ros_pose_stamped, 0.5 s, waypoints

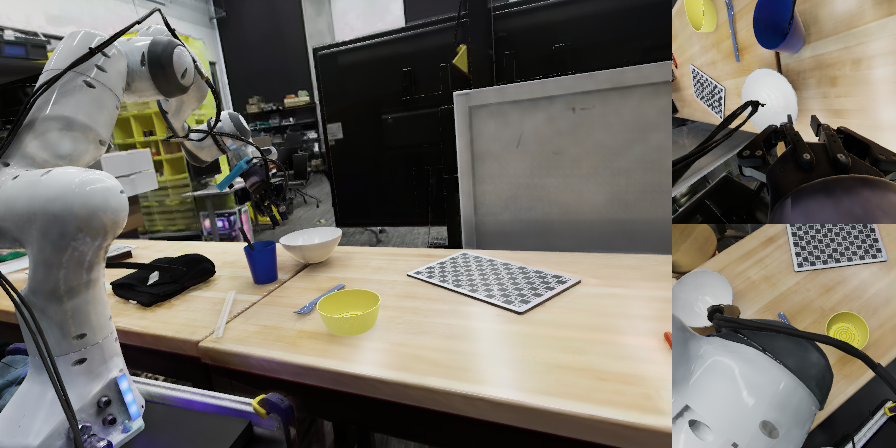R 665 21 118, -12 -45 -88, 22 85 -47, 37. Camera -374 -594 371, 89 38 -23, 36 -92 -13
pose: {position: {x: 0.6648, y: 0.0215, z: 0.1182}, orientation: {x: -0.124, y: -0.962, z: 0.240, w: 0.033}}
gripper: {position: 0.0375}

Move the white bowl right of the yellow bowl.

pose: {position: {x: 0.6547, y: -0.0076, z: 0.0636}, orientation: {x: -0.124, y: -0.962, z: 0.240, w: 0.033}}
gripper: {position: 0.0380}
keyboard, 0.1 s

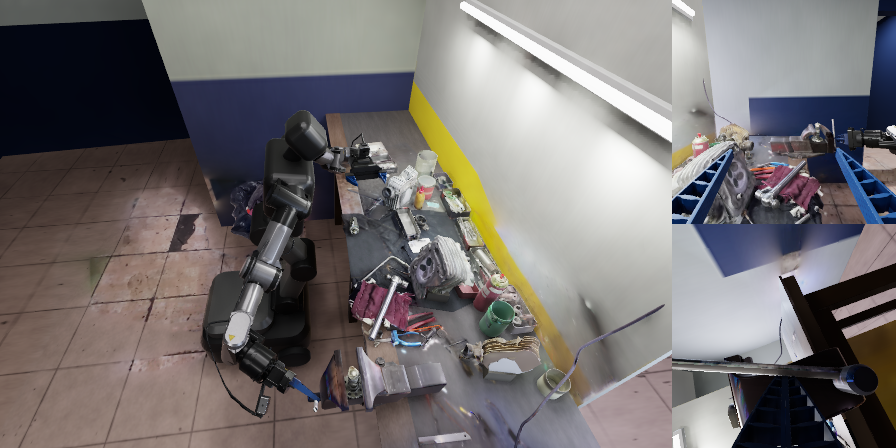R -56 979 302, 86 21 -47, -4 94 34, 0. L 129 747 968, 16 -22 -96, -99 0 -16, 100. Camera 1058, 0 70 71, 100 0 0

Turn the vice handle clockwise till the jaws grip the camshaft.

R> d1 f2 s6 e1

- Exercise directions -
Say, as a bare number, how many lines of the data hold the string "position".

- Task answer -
4